BA retardation may result in inaccuracies in adult height predictions. Notably, in the studies cited above, the commonly used BP method tends to overestimate adult height in boys with CDGP (9, 11). In the present study, the BP and RWT methods were found to be more accurate for individuals with a delayed BA of less than two years. However, for boys with a BA delayed by more than two years, the BP method tended to overestimate, consistent with findings from previous studies. Conversely, the RWT and BoneXpert methods were found to be more reliable for these patients. This study demonstrated that the RWT method is the most accurate predictor of adult height, regardless of the magnitude of delay in BA in boys with CDGP. Its incorporation of multiple growth parameters, including height, weight, mid-parental height, and sex- and age-specific coefficients, likely accounts for its superior performance, particularly in patients with complex and variable growth patterns. In summary, these findings highlight the clinical utility of the RWT method as a reliable and precise tool for estimating adult height in boys with CDGP, even in the presence of delayed BA.
Study Limitations
The current study has several limitations. First, the inclusion criteria for study participants were somewhat extended to increase the sample size. In addition, the patients were recruited from different centers, resulting in a heterogeneous population; some patients received testosterone therapy, while others did not. Medical therapy was administered specifically to adolescents experiencing psychological challenges.
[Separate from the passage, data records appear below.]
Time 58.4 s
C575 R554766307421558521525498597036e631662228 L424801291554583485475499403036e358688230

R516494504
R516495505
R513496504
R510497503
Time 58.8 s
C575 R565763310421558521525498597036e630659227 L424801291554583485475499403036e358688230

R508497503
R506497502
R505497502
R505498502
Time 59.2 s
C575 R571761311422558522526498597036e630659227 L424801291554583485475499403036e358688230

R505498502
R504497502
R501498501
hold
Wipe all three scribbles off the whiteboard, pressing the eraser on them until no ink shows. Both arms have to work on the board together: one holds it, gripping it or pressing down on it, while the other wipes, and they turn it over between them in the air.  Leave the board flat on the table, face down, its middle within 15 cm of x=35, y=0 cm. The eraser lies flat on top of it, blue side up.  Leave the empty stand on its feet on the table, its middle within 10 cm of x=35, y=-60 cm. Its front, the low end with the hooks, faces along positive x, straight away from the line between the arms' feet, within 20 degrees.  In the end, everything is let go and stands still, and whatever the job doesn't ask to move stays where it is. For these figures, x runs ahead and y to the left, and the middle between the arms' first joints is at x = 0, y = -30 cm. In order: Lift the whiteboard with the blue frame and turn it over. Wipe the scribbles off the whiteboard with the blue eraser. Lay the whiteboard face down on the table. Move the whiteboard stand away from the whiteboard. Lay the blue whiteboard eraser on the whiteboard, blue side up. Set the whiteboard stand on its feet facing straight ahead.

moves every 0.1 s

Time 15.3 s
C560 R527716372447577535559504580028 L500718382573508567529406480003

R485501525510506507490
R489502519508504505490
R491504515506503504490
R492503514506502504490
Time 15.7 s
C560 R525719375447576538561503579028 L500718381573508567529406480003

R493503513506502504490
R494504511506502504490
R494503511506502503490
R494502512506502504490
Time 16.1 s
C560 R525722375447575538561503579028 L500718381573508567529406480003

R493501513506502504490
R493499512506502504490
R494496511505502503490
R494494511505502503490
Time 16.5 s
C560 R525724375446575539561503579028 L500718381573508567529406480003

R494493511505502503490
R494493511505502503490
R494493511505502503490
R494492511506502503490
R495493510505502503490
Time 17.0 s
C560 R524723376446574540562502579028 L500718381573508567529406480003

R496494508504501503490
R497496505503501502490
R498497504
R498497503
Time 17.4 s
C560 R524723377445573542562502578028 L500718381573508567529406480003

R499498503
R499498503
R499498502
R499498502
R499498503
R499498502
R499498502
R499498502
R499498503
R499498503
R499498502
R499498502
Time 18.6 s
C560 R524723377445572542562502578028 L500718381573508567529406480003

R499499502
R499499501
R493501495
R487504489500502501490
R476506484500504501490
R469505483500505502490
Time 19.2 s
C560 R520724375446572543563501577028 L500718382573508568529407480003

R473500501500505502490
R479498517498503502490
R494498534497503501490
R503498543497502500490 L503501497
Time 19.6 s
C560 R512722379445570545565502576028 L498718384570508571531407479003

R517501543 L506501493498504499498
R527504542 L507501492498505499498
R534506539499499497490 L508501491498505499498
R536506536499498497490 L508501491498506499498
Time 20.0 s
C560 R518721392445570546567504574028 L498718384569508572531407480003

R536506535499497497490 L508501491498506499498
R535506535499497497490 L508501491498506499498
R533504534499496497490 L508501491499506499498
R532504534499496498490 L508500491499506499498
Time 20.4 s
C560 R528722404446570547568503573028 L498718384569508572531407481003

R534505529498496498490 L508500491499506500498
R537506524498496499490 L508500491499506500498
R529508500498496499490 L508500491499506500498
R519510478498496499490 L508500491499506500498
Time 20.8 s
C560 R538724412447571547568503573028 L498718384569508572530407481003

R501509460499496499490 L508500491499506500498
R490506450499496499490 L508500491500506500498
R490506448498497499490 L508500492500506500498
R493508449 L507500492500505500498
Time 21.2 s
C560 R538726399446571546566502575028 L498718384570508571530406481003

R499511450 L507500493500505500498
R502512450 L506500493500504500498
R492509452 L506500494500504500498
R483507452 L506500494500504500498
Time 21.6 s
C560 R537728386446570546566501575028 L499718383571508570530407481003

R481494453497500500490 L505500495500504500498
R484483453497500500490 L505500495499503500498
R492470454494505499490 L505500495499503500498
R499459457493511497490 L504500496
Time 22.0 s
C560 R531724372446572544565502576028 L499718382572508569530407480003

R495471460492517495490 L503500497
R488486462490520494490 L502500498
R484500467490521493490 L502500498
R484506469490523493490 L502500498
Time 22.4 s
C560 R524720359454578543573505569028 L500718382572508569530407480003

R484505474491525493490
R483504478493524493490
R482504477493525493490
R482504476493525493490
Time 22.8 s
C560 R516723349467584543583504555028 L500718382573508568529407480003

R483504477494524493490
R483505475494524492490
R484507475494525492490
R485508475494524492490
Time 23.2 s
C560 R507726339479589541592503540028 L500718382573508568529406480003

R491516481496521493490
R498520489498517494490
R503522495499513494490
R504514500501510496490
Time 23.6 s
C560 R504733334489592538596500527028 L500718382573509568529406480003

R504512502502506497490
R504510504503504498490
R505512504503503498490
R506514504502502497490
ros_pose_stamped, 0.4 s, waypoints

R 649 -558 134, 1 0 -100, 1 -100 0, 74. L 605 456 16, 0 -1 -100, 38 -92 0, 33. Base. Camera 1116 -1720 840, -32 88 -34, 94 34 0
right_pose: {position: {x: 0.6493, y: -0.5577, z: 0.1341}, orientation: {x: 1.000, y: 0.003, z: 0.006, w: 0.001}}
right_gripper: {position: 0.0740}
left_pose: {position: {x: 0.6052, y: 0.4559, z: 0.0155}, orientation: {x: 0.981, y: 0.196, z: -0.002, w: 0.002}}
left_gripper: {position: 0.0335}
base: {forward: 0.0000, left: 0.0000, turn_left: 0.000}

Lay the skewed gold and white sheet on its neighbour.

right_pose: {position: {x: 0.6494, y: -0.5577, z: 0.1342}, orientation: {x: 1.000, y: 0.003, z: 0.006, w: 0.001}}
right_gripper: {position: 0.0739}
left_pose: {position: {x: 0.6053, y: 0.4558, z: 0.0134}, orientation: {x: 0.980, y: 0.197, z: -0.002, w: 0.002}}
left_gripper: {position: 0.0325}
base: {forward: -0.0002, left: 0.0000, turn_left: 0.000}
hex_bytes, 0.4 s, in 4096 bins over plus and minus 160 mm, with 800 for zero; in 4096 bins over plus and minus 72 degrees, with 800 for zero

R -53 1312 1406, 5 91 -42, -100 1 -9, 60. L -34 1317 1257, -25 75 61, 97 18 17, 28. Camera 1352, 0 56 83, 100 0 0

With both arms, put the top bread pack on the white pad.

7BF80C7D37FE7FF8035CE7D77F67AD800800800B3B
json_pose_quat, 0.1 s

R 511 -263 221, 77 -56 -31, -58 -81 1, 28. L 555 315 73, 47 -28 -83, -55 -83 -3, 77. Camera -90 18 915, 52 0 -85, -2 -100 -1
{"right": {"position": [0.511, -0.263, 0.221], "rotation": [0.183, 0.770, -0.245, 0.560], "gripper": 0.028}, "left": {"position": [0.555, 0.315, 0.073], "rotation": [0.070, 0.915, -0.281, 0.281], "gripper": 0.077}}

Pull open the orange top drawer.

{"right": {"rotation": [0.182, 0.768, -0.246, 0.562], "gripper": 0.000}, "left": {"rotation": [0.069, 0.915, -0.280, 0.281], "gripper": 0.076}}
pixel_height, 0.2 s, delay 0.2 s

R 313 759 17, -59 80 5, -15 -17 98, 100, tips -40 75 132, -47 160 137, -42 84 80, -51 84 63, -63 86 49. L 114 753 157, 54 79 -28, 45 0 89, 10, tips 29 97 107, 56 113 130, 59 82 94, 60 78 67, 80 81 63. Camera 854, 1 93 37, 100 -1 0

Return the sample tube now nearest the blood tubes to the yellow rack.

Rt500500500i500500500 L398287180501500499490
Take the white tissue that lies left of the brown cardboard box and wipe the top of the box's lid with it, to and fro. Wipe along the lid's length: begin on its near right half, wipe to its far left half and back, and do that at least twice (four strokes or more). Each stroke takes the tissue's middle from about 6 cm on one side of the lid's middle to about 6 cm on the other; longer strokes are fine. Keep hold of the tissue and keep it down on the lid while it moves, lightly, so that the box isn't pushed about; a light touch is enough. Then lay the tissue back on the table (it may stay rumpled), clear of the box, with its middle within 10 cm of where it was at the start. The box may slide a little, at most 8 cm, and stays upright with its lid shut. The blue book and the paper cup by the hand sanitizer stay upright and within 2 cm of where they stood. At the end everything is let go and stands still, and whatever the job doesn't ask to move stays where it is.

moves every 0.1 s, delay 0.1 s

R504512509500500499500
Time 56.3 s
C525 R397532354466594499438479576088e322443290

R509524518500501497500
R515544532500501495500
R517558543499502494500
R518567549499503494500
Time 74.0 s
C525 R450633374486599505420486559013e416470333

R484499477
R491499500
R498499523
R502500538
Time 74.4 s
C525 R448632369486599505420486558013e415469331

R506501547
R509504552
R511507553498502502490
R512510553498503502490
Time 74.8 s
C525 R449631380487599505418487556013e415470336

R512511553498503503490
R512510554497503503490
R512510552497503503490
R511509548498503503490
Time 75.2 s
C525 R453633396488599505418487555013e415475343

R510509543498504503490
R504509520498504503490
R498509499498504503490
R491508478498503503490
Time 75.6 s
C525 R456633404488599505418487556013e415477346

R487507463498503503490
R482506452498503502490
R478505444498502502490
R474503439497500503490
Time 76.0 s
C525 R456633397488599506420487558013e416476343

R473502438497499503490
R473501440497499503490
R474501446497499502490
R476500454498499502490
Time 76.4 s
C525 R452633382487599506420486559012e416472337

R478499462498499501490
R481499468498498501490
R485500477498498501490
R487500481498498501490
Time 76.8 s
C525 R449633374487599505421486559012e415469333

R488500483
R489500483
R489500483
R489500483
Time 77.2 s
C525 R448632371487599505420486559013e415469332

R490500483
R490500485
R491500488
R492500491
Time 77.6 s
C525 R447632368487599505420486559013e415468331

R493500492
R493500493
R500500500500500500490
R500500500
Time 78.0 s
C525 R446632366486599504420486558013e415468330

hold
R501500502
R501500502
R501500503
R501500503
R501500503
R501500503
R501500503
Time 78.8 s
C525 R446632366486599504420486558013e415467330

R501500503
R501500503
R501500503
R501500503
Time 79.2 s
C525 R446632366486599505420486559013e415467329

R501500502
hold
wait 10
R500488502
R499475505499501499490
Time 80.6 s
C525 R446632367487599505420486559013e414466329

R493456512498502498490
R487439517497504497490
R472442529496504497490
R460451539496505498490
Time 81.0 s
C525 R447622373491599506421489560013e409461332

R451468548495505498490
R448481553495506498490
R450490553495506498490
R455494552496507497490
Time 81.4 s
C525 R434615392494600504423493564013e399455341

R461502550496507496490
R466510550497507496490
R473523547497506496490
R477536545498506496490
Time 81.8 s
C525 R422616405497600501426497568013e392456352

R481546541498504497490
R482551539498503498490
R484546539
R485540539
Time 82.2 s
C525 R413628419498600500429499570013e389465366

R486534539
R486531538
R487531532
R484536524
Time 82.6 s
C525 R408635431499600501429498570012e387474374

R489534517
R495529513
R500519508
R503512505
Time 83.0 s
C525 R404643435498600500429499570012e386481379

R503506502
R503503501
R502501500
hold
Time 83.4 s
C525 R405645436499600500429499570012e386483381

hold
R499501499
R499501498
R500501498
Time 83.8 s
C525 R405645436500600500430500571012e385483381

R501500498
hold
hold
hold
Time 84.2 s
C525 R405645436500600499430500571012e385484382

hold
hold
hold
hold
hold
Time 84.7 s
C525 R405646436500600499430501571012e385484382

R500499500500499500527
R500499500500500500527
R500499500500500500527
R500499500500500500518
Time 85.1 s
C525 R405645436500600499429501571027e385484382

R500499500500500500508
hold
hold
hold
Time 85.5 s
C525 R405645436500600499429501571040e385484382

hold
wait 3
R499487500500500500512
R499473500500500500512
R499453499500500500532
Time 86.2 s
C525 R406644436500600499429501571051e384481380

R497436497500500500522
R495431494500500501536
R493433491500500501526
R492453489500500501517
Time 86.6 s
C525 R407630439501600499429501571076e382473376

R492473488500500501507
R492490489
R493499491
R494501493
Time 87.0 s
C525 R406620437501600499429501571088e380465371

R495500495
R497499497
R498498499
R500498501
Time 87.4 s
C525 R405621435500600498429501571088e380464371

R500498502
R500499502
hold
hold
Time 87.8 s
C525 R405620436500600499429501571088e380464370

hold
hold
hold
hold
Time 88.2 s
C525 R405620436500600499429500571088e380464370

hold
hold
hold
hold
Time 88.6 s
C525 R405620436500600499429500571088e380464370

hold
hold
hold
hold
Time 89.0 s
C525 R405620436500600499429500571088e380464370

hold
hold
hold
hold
Furthermore, there is inter- and intra-observer variability in the manual assessment of BA. Nonetheless, all radiographs were re-evaluated by two experienced pediatric endocrinologists, who demonstrated excellent agreement in BA determinations. Finally, the RWT method was originally designed for calculation using recumbent length, but due to the retrospective nature of the study, we used standing height measurements instead. Standing height is approximately 0.7 cm less than the recumbent length in children over two years old, which may affect RWT-based predictions.
Conclusion
In conclusion, the present study showed that low-dose testosterone induction therapy did not negatively impact FH, and both treated and untreated boys attained heights in line with their genetic target heights. Furthermore, the RWT method appears to be more suitable for accurate height estimation, especially in conditions such as CDGP, which is characterized by delayed BA. Future research should focus on developing disease-specific prediction models that offer superior advantages over traditional methods for predicting adult height in boys with CDGP.